Support Vector Machines (often abbreviated as SVMs) are supervised machine learning algorithms that find a boundary or line that effectively describes the training data, either giving the most possible separation between the boundary and the training data points on each side (classification) or by finding the line as close as possible to the largest number of training points (regression).

To understand SVMs, there are a few basic concepts we need to get a hold on first. To define basic SVM concepts, we will be looking at a basic binary classification problem. Once we get the basics down, we can move on to support vector regression and the kernel trick.

Variable Space

A support vector machine thinks about individual observations (rows) in a data set as points plotted in n-dimensional space, where n is the number of predictor variables you are using to describe your target variable.

For example, if you have three variables: A, B, and C, your points will be plotted in the corresponding three-dimensional space based on their values for each predictor variable.

Decision Boundaries

After determining where the observations in your data set exist in n-dimensional space, an SVM identifies a hyperplane called a decision boundary that separates your data. By definition, a hyperplane will always have one less dimension than the data space it is built in (e.g., if you are working in a three-dimensional space a hyperplane will have two dimensions, and if you are working in a two-dimensional space, your hyperplane will be a line).

Support Vectors

An SVM attempts to identify an optimal decision boundary that will clearly separate the different target variable classifications. The decision boundary of an SVM is determined by support vectors. Support vectors points that are closest to the edge of each class and are the most difficult points to correctly classify.

In the eyes of an SVM, only the support vectors are important. If the support vector points were moved or withheld from the data set, the position of the dividing hyperplane would be altered. Moving or withholding points that are not support vectors will have no impact. The other, more generic data points can be (and are) ignored for determining the boundary.

Margins

The distance between the hyperplane and the support vectors are called the margins. The goal of a support vector machine is to maximize the margins. This is how the model determines the optimal decision boundary.
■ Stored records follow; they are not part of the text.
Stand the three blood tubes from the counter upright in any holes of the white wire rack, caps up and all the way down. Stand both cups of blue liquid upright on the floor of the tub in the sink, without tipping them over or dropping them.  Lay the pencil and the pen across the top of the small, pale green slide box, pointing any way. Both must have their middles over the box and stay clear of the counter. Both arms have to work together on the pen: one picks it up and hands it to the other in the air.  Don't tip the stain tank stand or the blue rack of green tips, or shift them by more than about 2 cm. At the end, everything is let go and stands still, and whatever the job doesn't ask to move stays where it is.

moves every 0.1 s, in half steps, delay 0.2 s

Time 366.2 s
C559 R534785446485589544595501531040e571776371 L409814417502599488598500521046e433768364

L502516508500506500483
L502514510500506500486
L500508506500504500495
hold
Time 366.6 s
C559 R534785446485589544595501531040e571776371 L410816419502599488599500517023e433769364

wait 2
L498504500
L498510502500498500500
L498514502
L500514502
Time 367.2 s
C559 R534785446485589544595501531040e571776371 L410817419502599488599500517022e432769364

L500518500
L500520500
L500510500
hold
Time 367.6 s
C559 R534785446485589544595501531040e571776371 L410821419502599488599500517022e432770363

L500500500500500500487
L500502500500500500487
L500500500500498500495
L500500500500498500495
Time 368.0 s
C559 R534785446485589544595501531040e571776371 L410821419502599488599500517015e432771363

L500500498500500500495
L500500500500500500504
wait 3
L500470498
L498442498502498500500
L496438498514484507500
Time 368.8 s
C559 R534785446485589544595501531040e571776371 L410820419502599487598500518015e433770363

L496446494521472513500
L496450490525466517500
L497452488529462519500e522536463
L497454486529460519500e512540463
The greater the width of the margins, the higher probability there is of correctly estimating the value of the included observations. Similarly, the further away from the hyperplane a data point is, the more confidence there is in the point being correctly identified.

To sum up a classification SVM (sometimes called a support vector classifier or SVC), the points on the edge of each classification group are used to determine a support boundary by maximizing the distance between those points and the dividing hyperplane. Not too tricky after all, right?

Support Vector Regression (SVR)

In many ways, an SVM approaches a regression problem in the opposite way it does a classification problem. Instead of trying to keep points outside of the margin, and create the widest margins possible, the SVM it will try to fit all the points within the margin of the hyperplane and minimize the number of points that fall outside of the margin.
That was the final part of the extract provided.